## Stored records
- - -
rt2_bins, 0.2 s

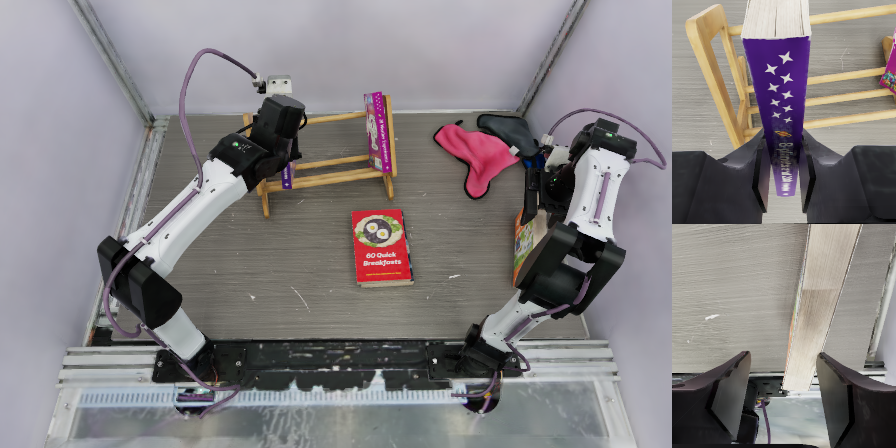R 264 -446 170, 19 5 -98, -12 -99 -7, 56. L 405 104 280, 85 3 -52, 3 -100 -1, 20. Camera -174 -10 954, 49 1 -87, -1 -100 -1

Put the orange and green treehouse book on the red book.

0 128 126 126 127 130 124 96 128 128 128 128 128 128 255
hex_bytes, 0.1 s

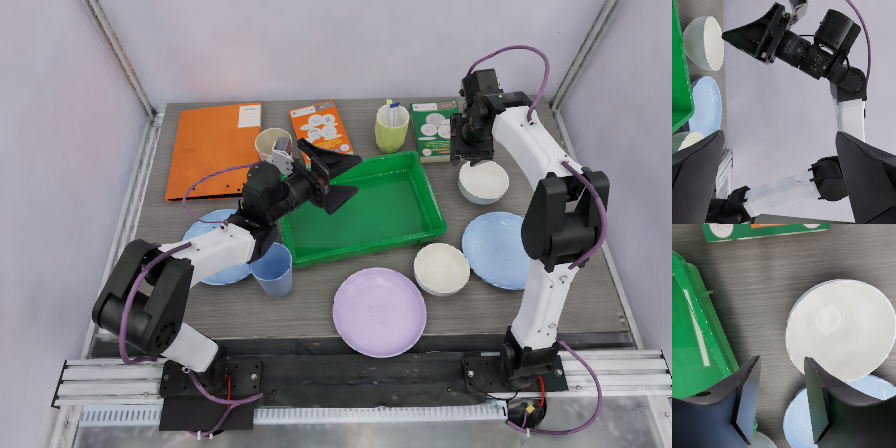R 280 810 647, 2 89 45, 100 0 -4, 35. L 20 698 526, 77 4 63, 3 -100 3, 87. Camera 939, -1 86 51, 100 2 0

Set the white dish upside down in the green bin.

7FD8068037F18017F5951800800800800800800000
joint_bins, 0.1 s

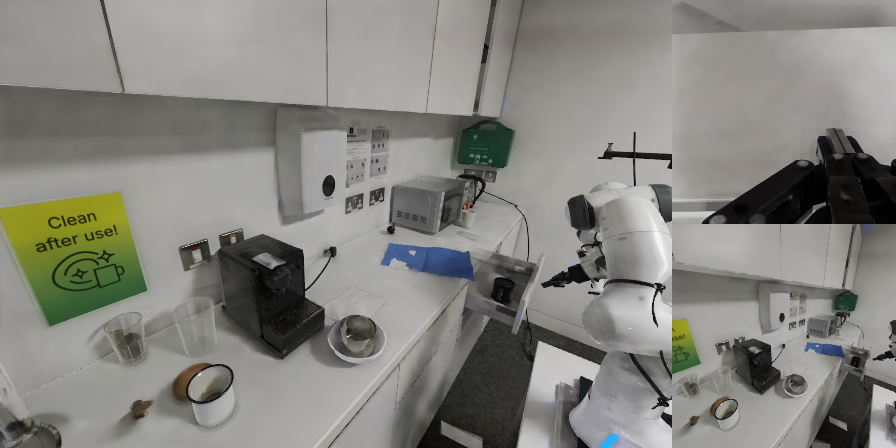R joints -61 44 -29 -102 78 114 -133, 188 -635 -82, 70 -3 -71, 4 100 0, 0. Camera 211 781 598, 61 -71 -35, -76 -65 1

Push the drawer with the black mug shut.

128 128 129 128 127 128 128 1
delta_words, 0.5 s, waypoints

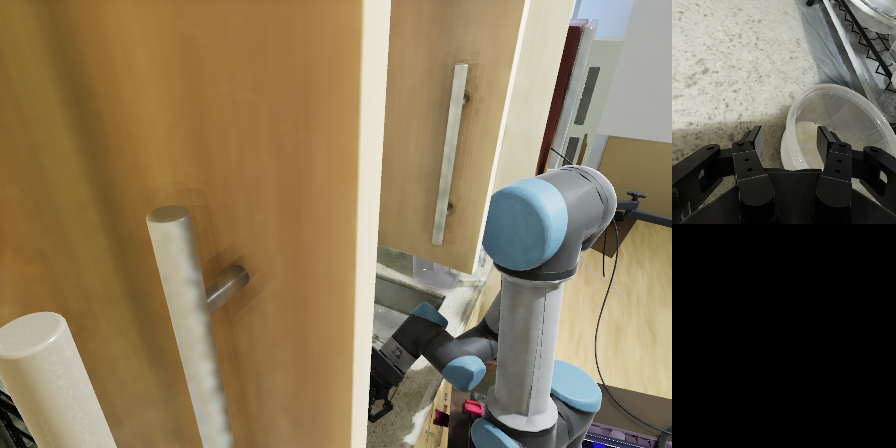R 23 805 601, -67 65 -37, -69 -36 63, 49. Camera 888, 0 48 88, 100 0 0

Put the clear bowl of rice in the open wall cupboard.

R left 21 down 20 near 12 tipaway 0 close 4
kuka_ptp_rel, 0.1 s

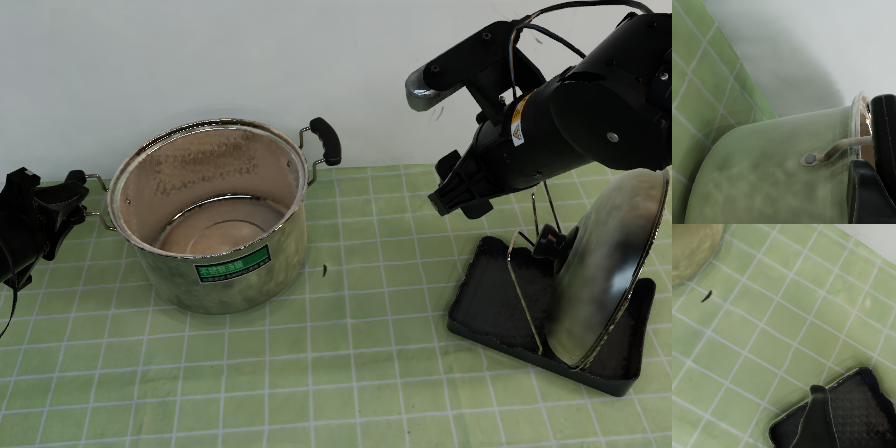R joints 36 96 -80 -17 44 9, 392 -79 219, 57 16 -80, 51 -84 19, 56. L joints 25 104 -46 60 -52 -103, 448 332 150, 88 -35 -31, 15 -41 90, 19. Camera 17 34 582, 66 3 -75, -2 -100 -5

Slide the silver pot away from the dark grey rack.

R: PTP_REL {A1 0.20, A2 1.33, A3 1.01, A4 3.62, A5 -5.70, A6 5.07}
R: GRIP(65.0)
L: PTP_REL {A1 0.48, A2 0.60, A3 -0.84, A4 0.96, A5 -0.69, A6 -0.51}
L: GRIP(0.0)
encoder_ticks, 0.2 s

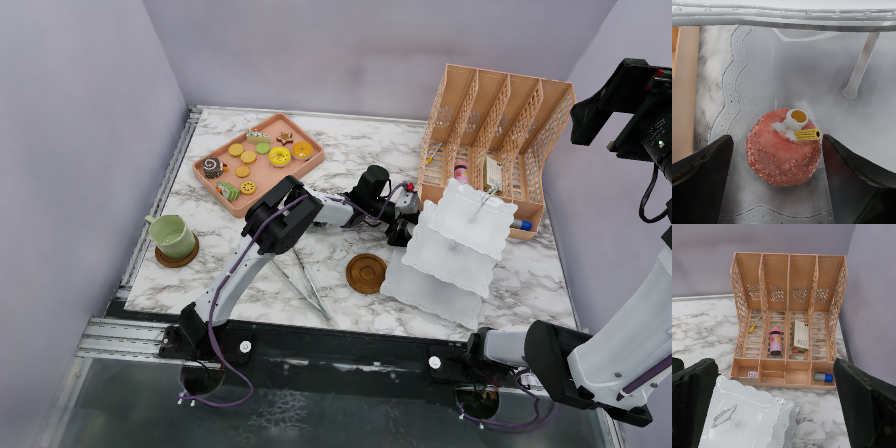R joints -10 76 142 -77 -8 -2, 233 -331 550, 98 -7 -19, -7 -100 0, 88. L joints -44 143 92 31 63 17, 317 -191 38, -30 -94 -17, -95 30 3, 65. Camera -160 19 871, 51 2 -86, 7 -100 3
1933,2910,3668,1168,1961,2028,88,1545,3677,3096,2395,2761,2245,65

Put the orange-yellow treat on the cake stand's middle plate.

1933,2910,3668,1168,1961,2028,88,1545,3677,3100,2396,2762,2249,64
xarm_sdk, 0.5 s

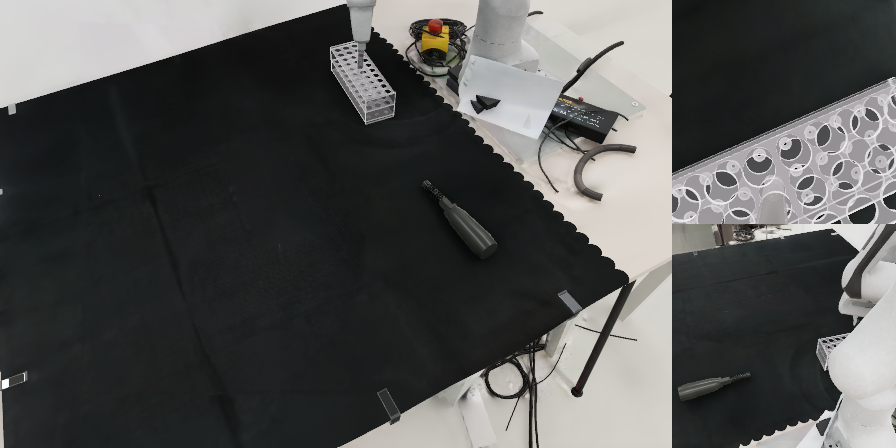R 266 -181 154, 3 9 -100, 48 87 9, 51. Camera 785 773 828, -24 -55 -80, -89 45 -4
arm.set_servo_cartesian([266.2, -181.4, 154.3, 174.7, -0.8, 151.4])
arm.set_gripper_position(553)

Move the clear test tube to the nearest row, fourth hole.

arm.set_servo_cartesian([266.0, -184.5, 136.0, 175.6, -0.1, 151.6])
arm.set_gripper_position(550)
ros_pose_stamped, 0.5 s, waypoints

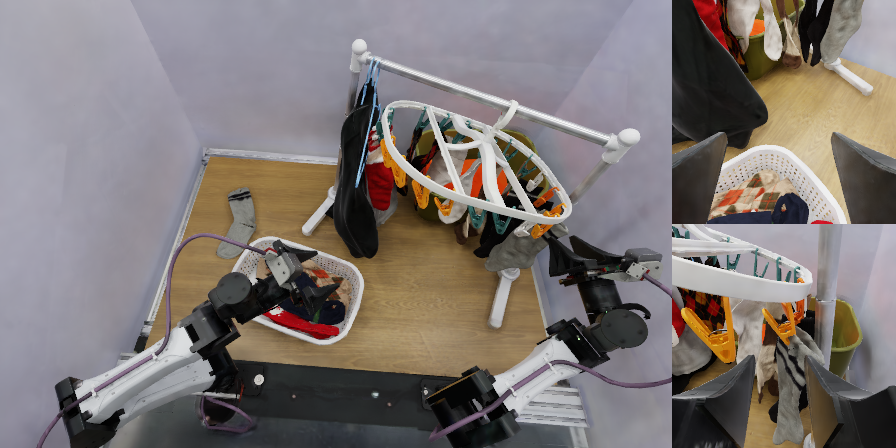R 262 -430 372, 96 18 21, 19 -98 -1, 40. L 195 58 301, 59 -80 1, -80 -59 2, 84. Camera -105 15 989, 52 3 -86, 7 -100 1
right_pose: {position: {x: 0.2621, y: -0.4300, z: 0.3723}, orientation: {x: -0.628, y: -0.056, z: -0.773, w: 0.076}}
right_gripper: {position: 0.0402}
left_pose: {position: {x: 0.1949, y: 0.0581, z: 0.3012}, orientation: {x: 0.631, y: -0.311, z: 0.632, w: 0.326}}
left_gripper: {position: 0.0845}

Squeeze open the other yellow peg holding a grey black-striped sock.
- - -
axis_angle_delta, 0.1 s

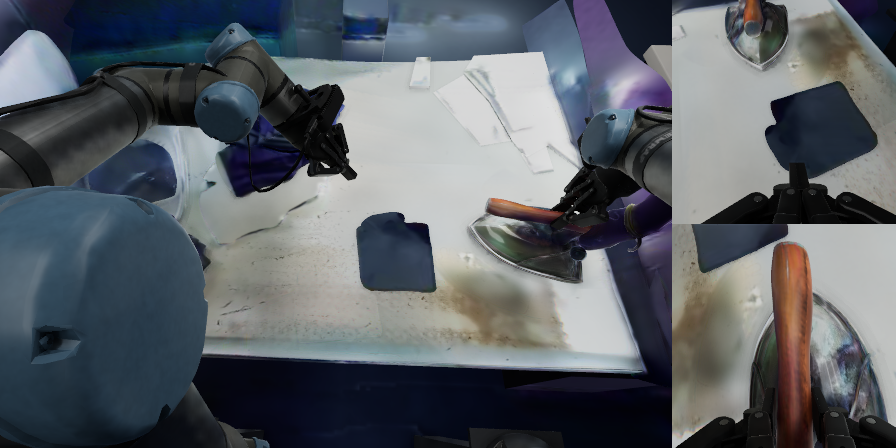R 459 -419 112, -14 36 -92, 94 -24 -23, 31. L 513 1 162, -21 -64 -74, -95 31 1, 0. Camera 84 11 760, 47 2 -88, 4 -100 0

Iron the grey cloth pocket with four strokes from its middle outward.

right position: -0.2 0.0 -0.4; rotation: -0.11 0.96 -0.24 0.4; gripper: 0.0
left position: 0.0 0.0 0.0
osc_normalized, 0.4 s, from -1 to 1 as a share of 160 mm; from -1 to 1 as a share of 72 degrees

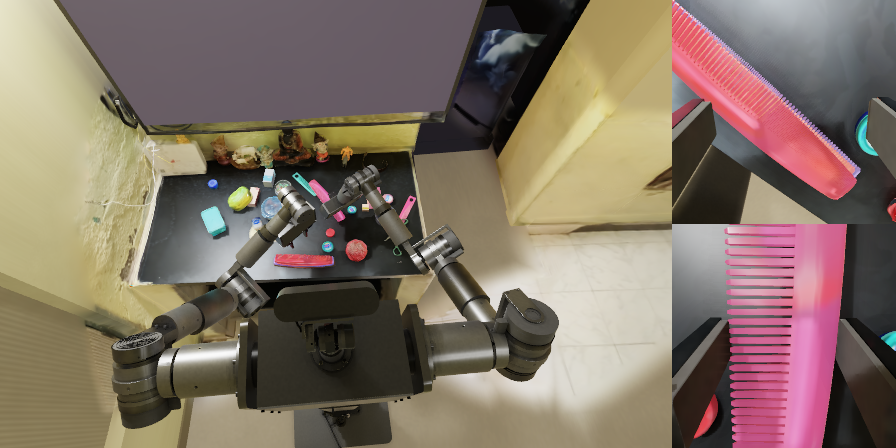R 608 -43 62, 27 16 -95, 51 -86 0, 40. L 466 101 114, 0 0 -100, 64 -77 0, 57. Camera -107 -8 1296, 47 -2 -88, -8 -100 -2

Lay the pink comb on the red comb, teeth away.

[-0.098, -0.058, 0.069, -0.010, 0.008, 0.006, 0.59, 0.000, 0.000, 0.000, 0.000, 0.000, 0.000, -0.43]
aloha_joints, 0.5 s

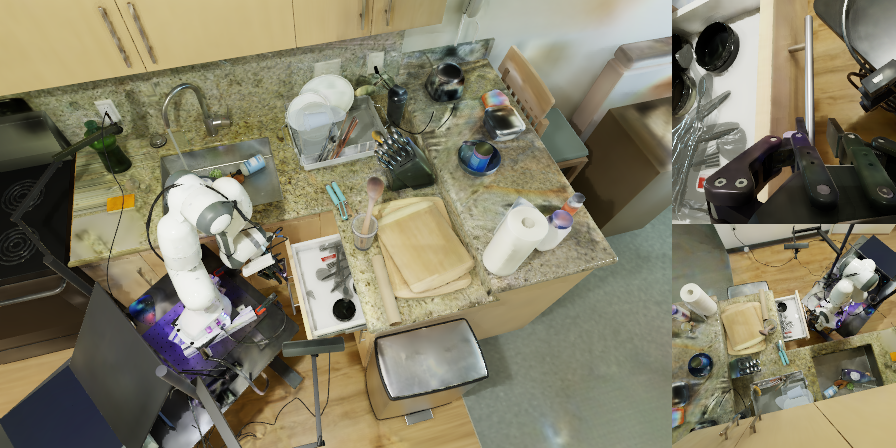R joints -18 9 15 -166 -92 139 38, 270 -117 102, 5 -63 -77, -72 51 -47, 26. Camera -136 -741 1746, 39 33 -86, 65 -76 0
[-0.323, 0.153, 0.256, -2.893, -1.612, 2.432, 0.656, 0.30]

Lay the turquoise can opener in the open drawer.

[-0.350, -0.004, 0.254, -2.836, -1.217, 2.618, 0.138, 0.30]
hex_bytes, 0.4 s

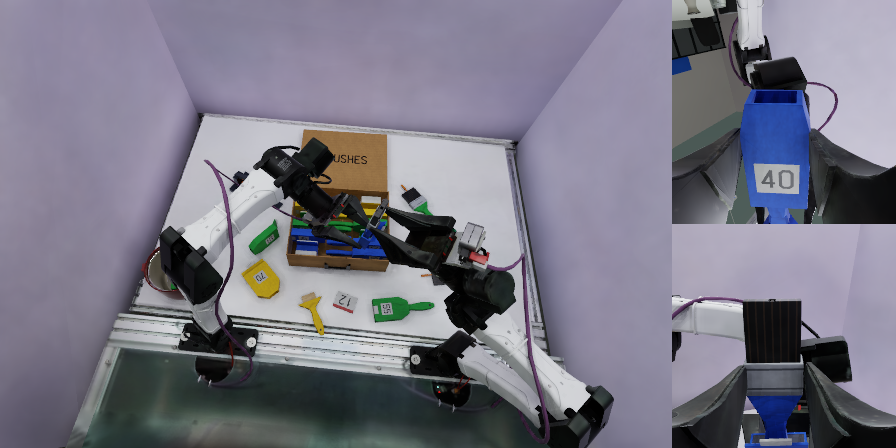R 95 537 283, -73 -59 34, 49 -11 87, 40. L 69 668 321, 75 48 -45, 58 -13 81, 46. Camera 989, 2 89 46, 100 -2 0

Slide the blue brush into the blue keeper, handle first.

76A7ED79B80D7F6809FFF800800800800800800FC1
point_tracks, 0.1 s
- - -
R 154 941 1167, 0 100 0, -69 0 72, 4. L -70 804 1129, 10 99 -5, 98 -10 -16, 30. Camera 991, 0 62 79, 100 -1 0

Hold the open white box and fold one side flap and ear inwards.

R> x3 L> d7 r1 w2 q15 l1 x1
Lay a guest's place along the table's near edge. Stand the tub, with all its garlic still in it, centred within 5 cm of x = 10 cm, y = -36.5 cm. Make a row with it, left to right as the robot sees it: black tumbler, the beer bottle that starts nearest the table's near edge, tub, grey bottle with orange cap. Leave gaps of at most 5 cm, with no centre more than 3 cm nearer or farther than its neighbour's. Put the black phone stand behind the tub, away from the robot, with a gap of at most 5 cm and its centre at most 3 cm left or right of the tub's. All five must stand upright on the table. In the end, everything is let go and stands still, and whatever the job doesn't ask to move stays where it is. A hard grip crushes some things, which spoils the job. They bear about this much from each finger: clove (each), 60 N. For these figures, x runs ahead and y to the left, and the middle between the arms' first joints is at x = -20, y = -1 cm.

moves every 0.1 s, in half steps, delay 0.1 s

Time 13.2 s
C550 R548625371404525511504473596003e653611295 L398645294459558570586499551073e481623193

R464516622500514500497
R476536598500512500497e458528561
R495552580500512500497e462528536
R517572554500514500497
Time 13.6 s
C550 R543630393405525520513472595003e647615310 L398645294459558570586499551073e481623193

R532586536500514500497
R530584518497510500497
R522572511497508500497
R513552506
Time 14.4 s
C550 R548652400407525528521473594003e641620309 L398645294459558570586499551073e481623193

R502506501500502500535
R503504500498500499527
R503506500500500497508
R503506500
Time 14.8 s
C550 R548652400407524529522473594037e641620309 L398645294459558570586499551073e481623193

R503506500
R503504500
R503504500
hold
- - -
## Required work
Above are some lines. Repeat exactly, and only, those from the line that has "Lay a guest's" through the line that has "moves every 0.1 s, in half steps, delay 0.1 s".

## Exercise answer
Lay a guest's place along the table's near edge. Stand the tub, with all its garlic still in it, centred within 5 cm of x = 10 cm, y = -36.5 cm. Make a row with it, left to right as the robot sees it: black tumbler, the beer bottle that starts nearest the table's near edge, tub, grey bottle with orange cap. Leave gaps of at most 5 cm, with no centre more than 3 cm nearer or farther than its neighbour's. Put the black phone stand behind the tub, away from the robot, with a gap of at most 5 cm and its centre at most 3 cm left or right of the tub's. All five must stand upright on the table. In the end, everything is let go and stands still, and whatever the job doesn't ask to move stays where it is. A hard grip crushes some things, which spoils the job. They bear about this much from each finger: clove (each), 60 N. For these figures, x runs ahead and y to the left, and the middle between the arms' first joints is at x = -20, y = -1 cm.

moves every 0.1 s, in half steps, delay 0.1 s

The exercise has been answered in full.